December 15, 2005

echo chamber (year-end lists: I too dislike them)

Over at sillliman dot com, here's the roundup roundup:

The Voice’s roster contains just 25 books, and in it we find poets doing everything but poetry: writing fiction (Sesshu Foster, Kenneth Koch, Dennis Cooper), writing letters (Robert Lowell), writing a memoir that may or may not be fiction (Harry Matthews’ My Life in CIA, tho one might counter that Matthews is really a novelist who writes poetry, an argument one might make with Cooper as well), and just one book that might be poetry, Geraldine Kim’s marvelous Povel [....] The implication, at least as I read the Voice selections, is that poets exist, but the poem maybe not. That’s something to ponder.

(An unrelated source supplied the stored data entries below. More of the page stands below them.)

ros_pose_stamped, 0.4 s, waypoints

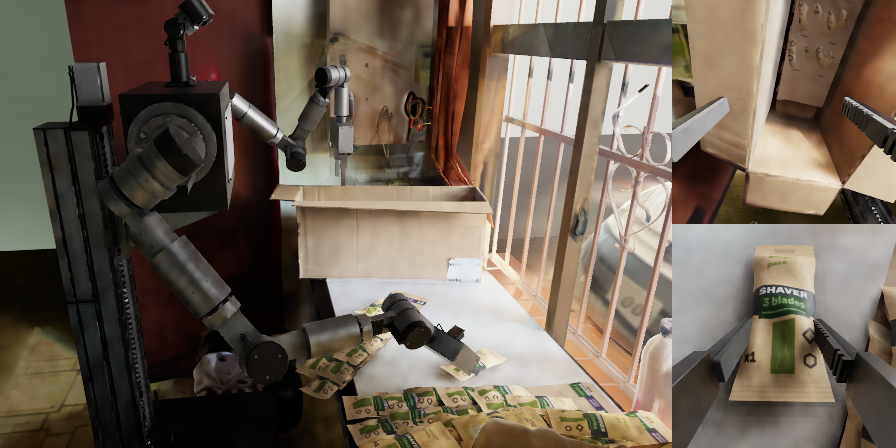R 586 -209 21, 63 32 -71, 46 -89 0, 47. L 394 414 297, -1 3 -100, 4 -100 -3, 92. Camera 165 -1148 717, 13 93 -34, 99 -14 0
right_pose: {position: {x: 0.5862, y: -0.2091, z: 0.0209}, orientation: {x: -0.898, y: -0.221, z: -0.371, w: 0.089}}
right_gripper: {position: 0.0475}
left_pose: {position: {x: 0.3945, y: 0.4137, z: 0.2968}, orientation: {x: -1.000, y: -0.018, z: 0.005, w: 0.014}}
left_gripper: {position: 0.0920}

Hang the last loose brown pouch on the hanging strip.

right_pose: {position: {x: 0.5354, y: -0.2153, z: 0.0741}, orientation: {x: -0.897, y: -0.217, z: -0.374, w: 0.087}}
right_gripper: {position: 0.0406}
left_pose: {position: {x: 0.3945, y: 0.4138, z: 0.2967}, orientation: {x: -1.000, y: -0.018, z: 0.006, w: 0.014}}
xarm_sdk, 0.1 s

Which reminded me...distantly...of something...familiar...:

This is the paper's vaudeville; as ever, poets and the idea of poetry have a pretty decent chance of making it to the Sunday Times' Carnegie Hall, and long as no actual poetry is performed onstage. As long as the book in question is the letters, the journals, the year in Tuscany, the cookbook by or biography of—poetry is a hot ticket [....] "Poetry" has become a category revered only in proportion to its absence. Give people a novel, a film, a memoir that's "lyrical" or "poetic" and the critics will swoon and the blurbs will fly. It means these things are light and lovely. Poems themselves, however, are too heavy to bear.

Silliman simply redirects the analysis from the Times to the Voice—and rightly so, I would say, though it misses the ways that the Voice doesn't endlessly play-act how important it thinks poetry is, and does actually publish poems occasionally. Nonetheless, I think the cultural assumptions played out in both the Times and the Voice (and, and, and) bear thinking about, recongnition, articulation.

Truth be told, the two books I wrote for at the Voice moved me more than any poetry books released this year, with the posssible exception of Juliana Spahr's book reviewed elsewhere, which I continue to think of as dating from last year—that's when I read it. My two favorite books of 2005 weren't poetry, yup. My fault, I'm sure.